ITEM 3. Incorporation of Documents by Reference

      The following documents filed by ACNielsen Corporation (the "Company" or
the "Registrant") with the Securities and Exchange Commission (the "Commission")
pursuant to the Securities Exchange Act of 1934, as amended (the "Exchange
Act"), are hereby incorporated by reference in this Registration Statement:

         (a) Registration Statement on Form 10, file no. 001-12277, relating to
      the Company's Common Stock.

         (b) Current Report on Form 8-K filed on October 18, 1995.

         (c) The description of the Company's Preferred Share Purchase Rights
      contained in the Company's Registration Statement on Form 8-A (File No.
      001- 12277) filed on October 18, 1996.

      All documents filed by the Company pursuant to Section 13(a), 13(c), 14
and 15(d) of the Exchange Act after the date of this Registration Statement and
prior to the filing of a post-effective amendment to this Registration Statement
indicating that all securities offered have been sold or which deregisters all
securities then remaining unsold, shall be deemed to be incorporated by
reference into this Registration Statement and to be part hereof from the date
of filing of such documents. Any statement contained in a document incorporated
or deemed to be incorporated by reference herein shall be deemed to be modified
or superseded for purposes of this Registration Statement to the extent that a
statement contained herein or in any subsequently filed document which also is
or is deemed to be incorporated by reference herein modifies or supersedes such
statement. Any such statement so modified or superseded shall not be deemed,
except as so modified or superseded, to constitute a part of this Registration
Statement.

ITEM 4. Description of Securities

      Not required.

ITEM 5. Interests of Named Experts and Counsel

      None.

ITEM 6. Indemnification of Directors and Officers

      Section 145 of the General Corporation Law of the State of Delaware (the
"Delaware Law") empowers a Delaware corporation to indemnify any persons who
are, or are threatened to be made, parties to any threatened, pending or
completed legal action, suit or proceeding, whether civil, criminal,
administrative or investigative (other than an action by or in the right of such
corporation), by reason of the fact that such person is or was an officer,
director, employee or agent of such corporation, or is or was serving at the
request of such corporation as a director, officer, employee or agent of another
corporation, partnership, joint venture, trust or other enterprise. The
indemnity may include expenses (including attorneys' fees), judgments, fines and
amounts paid in settlement actually and reasonably incurred by such person in
connection with such action, suit or proceeding, provided that such officer,
director, employee or agent acted in good faith and in a manner he reasonably
believed to be in or not opposed to the corporation's best interests, and, for
criminal proceedings, had no reasonable cause to believe his conduct was
unlawful. A Delaware corporation may indemnify officers and directors in an
action by or in the right of the corporation under the same conditions, except
that no indemnification is permitted without judicial approval if the officer or
director is adjudged to be liable to the corporation. Where an officer or
director is successful on the merits or otherwise in the defense of any action
referred to above, the corporation must indemnify him against the expenses which
such officer or director actually and reasonably incurred.

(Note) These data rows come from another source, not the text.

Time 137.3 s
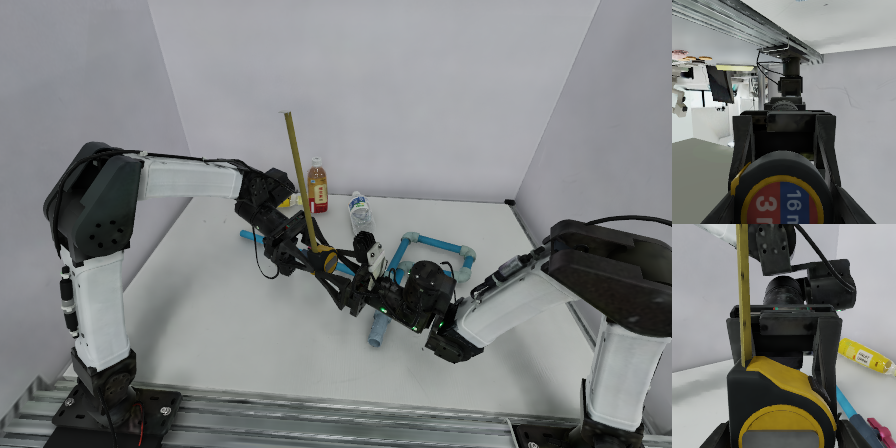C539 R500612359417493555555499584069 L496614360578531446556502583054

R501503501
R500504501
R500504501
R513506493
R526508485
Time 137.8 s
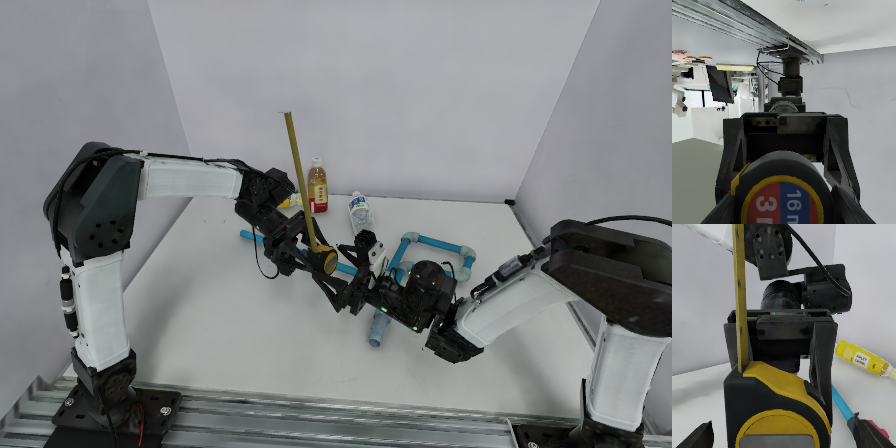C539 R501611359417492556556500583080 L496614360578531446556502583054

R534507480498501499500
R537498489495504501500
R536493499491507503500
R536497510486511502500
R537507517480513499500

      The Company's Restated Certificate of Incorporation provides that the
Company shall indemnify directors and officers to the fullest extent permitted
by the laws of the State of Delaware. The Company's Restated Certificate of
Incorporation also provides that a director of the Company shall not be liable
to the Company or its stockholders for monetary damages for breach of fiduciary
duty as a director, except to the extent such


                                       1
<PAGE>   3
exemption from liability or limitation thereof is not permitted under the
General Corporation Law of the State of Delaware as the same exists or may
hereafter be amended.

      The indemnification rights conferred by the Restated Certificate of
Incorporation of the Company are not exclusive of any other right to which a
person seeking indemnification may otherwise be entitled. The Company will also
provide liability insurance for the directors and officers for certain losses
arising from claims or charges made against them while acting in their
capacities as directors or officers.

ITEM 7. Exemption from Registration Claimed

      Not applicable.

ITEM 8. Exhibits

      The following exhibits are filed as part of this Registration Statement:

4.1   Restated Certificate of Incorporation of the Company (filed as Exhibit 3.1
      to the Company's Registration Statement on Form 10, File No. 001-12277
      (the "Form 10") and incorporated herein by reference).

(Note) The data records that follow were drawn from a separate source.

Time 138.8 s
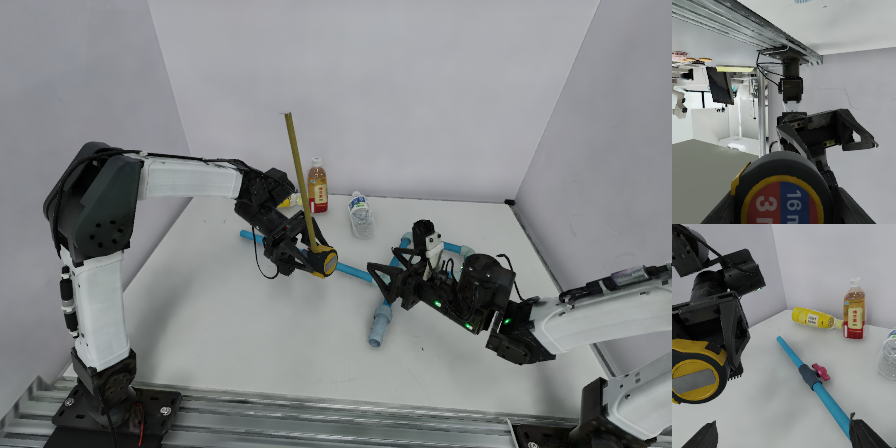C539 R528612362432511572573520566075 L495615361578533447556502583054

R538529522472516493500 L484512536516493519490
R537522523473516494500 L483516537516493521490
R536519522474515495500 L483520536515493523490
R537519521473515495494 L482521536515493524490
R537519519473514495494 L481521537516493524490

4.2   Amended and Restated By-laws of the Company (filed as Exhibit 3.2 to the
      Form 10 and incorporated herein by reference).


4.3   The Rights Agreement, dated as of October 17, 1996, between the Company
      and First Chicago Trust Company of New York (attached as Exhibit 1 to the
      Company's Registration Statement on Form 8-A (File No. 001-12277) filed on
      October 18, 1996 and incorporated herein by reference).


5.    Opinion of Simpson Thacher & Bartlett


23.1  Consent of Coopers & Lybrand LLP


23.2  Consent of Simpson Thacher & Bartlett (included in Exhibit 5)


24    Power of Attorney


ITEM 9. Undertakings

The undersigned Registrant hereby undertakes:

(1) To file, during any period in which offers or sales are being made, a
post-effective amendment to this Registration Statement;

      (i) to include any prospectus required by Section 10(a)(3) of the
Securities Act of 1933 (the "Act");

      (ii) to reflect in the prospectus any facts or events arising after the
effective date of this Registration Statement (or the most recent post-effective
amendment thereof) which, individually or in the aggregate, represent a
fundamental change in the information set forth in this Registration Statement
(except to the extent the information required to be included by clauses (i) or
(ii) is contained in periodic reports filed by the Company pursuant to Section 
13 or 15(d) of the Exchange Act that are incorporated by reference into this
Registration Statement);

      (iii) to include any material information with respect to the plan of
distribution not previously disclosed in this Registration Statement or any
material change to such information in this Registration Statement.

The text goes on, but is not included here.